In truth the SLED makers were running out of options to make their drives ever bigger, stronger and faster. The IBM 3380 used as an example in Patterson's paper had 4 independent head positioners and could deliver 200 IOPs, but that complexity drove the price up to $15/MB and power consumption to over 6KW for a single 7.5GB drive. While the 14" diameter of the platters made room for 4 head combs it also made spinning the disk faster impractical. This technology had reached its zenith.

Today's enterprise SSD market reminds me of the RAID vs. SLED days. Most vendors from EMC and IBM to HP and Compellent have added STEC's Zeus IOPS SSDs (the SLED equivalent) to their fibre channel arrays and it's easy to see why.
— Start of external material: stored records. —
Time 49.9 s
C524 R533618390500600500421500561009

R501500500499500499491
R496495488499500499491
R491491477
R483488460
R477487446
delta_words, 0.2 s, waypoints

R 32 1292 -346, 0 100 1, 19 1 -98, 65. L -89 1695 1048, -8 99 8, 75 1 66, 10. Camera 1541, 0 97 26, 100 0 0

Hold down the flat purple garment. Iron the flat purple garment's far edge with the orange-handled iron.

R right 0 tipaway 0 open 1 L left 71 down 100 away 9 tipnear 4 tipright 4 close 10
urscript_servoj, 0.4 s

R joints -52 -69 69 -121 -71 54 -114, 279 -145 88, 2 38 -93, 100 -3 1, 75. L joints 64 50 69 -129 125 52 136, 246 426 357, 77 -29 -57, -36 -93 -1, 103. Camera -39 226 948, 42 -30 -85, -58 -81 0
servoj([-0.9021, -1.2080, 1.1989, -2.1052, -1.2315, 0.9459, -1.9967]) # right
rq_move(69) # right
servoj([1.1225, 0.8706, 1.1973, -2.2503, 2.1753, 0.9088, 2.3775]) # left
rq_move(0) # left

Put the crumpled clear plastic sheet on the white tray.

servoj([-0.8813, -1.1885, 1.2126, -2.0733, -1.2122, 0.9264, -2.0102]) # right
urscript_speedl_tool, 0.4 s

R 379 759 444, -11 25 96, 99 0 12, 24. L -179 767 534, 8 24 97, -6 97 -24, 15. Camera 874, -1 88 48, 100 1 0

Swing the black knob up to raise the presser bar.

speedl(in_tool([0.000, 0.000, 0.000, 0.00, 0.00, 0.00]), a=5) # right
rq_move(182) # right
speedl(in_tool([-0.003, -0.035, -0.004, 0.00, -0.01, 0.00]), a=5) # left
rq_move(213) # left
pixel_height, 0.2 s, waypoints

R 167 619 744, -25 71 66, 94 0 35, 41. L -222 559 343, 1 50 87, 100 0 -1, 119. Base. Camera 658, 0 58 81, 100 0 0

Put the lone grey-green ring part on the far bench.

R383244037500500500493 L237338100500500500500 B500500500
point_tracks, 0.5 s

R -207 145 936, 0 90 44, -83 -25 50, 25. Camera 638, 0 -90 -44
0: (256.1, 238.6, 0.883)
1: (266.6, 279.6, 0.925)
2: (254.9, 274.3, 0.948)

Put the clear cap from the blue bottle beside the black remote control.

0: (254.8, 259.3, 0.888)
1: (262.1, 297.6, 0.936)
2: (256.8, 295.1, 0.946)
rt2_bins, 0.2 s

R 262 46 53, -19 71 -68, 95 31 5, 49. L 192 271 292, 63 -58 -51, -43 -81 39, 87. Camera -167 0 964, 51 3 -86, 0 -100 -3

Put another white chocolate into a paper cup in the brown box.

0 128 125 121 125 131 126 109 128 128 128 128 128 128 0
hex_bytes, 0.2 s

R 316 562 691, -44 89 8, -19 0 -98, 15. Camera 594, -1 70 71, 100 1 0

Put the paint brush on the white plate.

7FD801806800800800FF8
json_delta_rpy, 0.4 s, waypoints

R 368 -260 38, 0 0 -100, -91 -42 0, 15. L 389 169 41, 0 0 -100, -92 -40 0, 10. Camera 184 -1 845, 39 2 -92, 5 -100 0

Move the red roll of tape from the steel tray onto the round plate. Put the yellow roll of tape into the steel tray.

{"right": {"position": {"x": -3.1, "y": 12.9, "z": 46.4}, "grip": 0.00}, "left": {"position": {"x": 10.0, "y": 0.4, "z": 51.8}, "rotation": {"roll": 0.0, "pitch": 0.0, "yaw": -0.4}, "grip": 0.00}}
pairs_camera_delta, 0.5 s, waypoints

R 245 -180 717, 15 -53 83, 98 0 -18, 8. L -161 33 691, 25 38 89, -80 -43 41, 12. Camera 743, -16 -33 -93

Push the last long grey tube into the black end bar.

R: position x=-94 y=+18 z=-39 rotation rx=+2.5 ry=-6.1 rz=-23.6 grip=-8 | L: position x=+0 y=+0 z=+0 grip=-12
Not only do Zeus IOPS deliver a whopping 45,000 read and 16,000 write IOPs, they also come with a Fibre Channel interface so vendors can just plug them to JBODs where spinning FC disks went and re-tune the firmware on their controllers to accommodate the new devices.

The only problem with STEC's flagship drives is the price. Street price for a 146GB unit is around $16000, or about $110/GB or $1/IOPS. Since enterprise users will almost always use mirrored pairs, that makes the cost of entry $32K. Compared to 20-200 short stroked 15K RPM drives that's cheap, but it does require segregating 146GB of hot data into its own LUN.  
Similar to RAID, Pillar and Equallogic are using SATA interface SLC devices from Intel and Samsung that are less than a quarter as fast as the STECs for write I/O but also less than 1/20th the cost. By using a whole shelf of 50 or 64GB beasts, they can give their users twice the space and IOPS of a pair of STECs for what should be about the same price, once the slot costs are factored in.  

This approach makes sense for these vendors, just as adding STEC made sense for EMC. Both Equallogic and Pillar were figuring out how to best add SSD to array architectures that used point-to-point SATA RAID controllers in each shelf. The enterprise guys had systems that supported SATA but were performance optimized for FC drives on FC loops.